2023-08-06 19:29:02
Brussels : Ireland and France are the crutches for the European Union to hold on amid fears of a recession. Even as the ECB continues to raise interest rates, the shadow of economic recession is spreading across the EU. Meanwhile, Ireland and France are excelling in economic growth. It is believed that the status of the EU can be improved by holding on to the excellence of these two countries.
The ECB raised interest rates to curb inflation. Even though the price increase is slow, it remains high. The IMF report pointed out that the economy of the European continent contracted in the first three months of this year. The report stated that Germany’s growth will slow to 0.3 percent in 2023.
Last month, Eurostat revealed that the rate of inflation in the EU was 5.5%. In this context, the ECB decided to raise the interest rate in keeping with the EU’s stated goal of reducing the inflation to 2%. Even as these measures continue, signs of economic recession are coming from most of the EU countries.
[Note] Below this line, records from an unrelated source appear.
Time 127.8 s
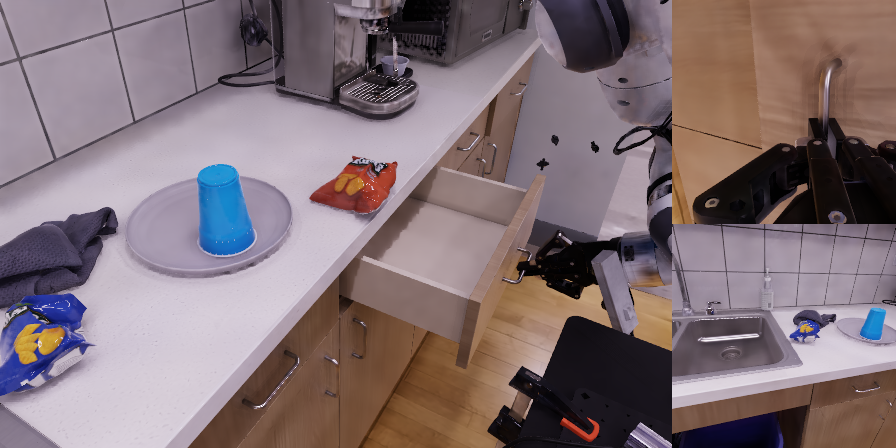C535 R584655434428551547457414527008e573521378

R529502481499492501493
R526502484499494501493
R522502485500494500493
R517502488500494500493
But prices have fallen in Ireland. Prices in Ireland have fallen below the EU average in recent months. Ireland has seen economic growth of 3.3 percent. France’s GDP growth has also been impressive. The French economy grew by 0.5 percent in the April-June period. This growth was in line with economists’ forecast of 0.1 percent. Together, these two factors eased the impact of the recession in the EU as a whole.
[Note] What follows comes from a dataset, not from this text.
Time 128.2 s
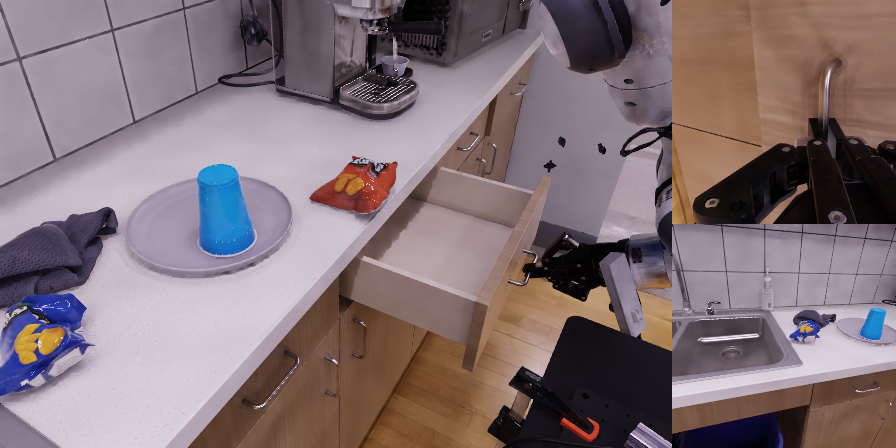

Economists often say that the cure for high inflation is high inflation. When prices are too high, people cut back on spending. As part of that, experts estimate that goods will not be able to be bought and prices will fall. But this is not happening in the EU. Retail prices are relatively stable in the EU. In this context, a section is also raising concerns that the EU’s measures to raise interest rates will have results.